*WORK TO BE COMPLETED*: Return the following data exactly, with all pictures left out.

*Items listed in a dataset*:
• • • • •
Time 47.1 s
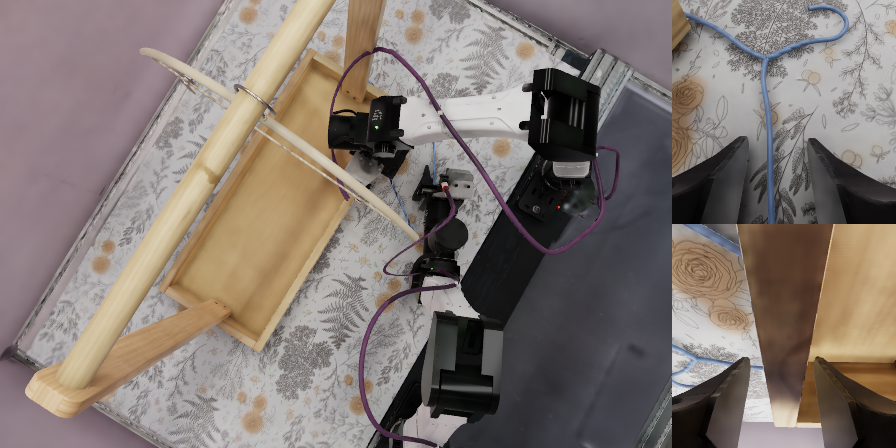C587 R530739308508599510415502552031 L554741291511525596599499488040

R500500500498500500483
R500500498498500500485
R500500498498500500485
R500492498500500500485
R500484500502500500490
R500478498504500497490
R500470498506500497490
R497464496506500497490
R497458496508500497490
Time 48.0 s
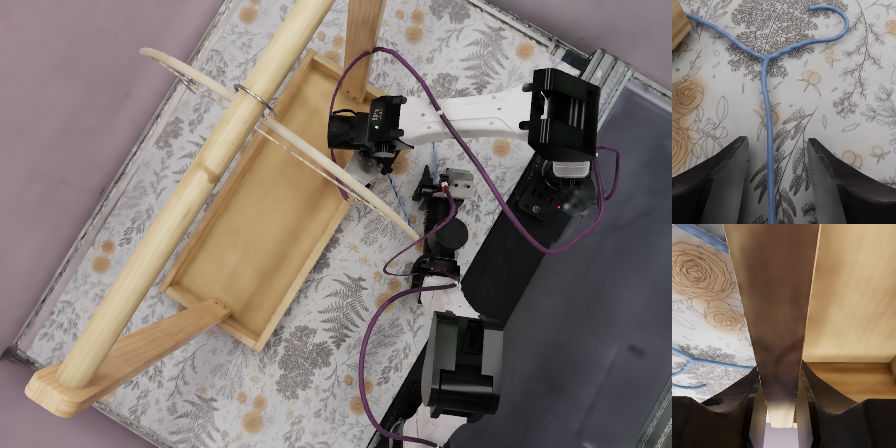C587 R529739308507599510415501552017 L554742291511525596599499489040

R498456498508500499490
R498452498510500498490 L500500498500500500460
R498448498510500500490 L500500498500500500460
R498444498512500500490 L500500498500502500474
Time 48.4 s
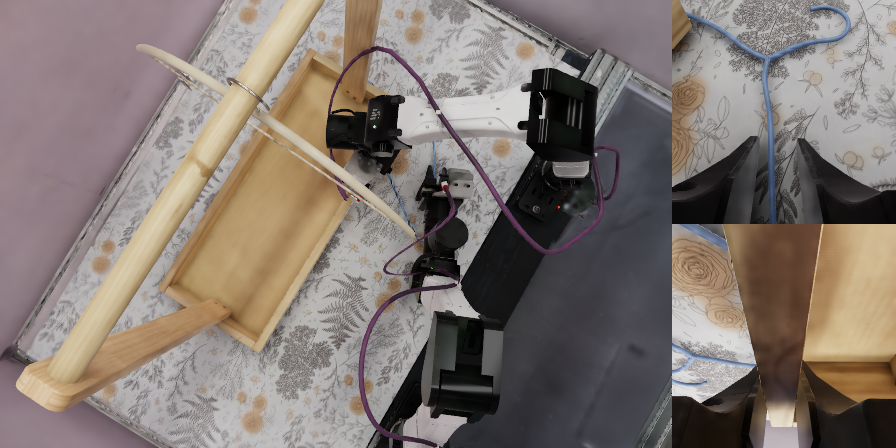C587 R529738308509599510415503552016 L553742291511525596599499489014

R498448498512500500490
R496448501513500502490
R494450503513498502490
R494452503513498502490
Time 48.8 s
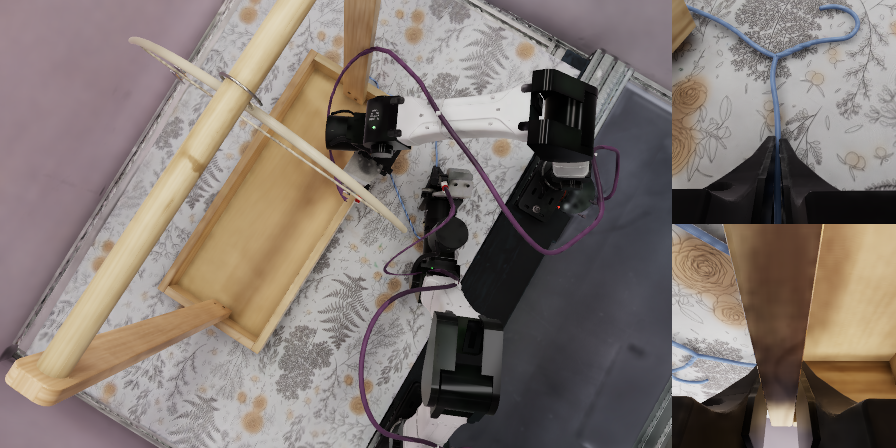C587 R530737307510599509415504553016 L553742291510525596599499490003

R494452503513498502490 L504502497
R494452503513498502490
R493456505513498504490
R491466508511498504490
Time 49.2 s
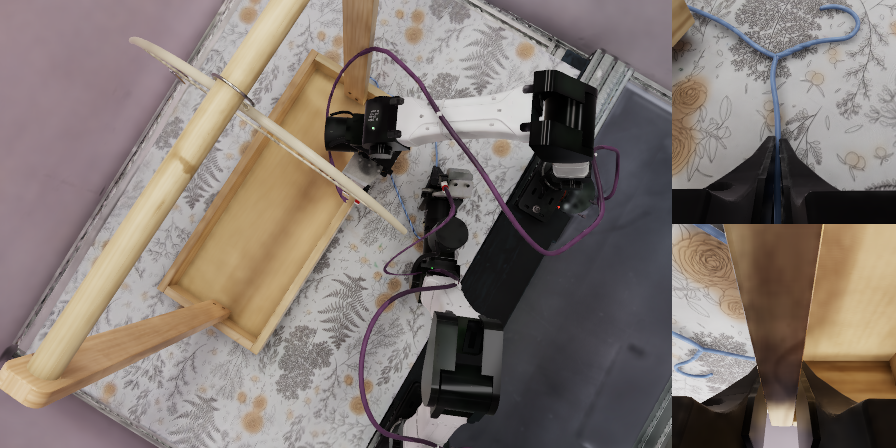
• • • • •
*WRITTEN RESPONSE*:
Time 47.1 s
C587 R530739308508599510415502552031 L554741291511525596599499488040

R500500500498500500483
R500500498498500500485
R500500498498500500485
R500492498500500500485
R500484500502500500490
R500478498504500497490
R500470498506500497490
R497464496506500497490
R497458496508500497490
Time 48.0 s
C587 R529739308507599510415501552017 L554742291511525596599499489040

R498456498508500499490
R498452498510500498490 L500500498500500500460
R498448498510500500490 L500500498500500500460
R498444498512500500490 L500500498500502500474
Time 48.4 s
C587 R529738308509599510415503552016 L553742291511525596599499489014

R498448498512500500490
R496448501513500502490
R494450503513498502490
R494452503513498502490
Time 48.8 s
C587 R530737307510599509415504553016 L553742291510525596599499490003

R494452503513498502490 L504502497
R494452503513498502490
R493456505513498504490
R491466508511498504490
Time 49.2 s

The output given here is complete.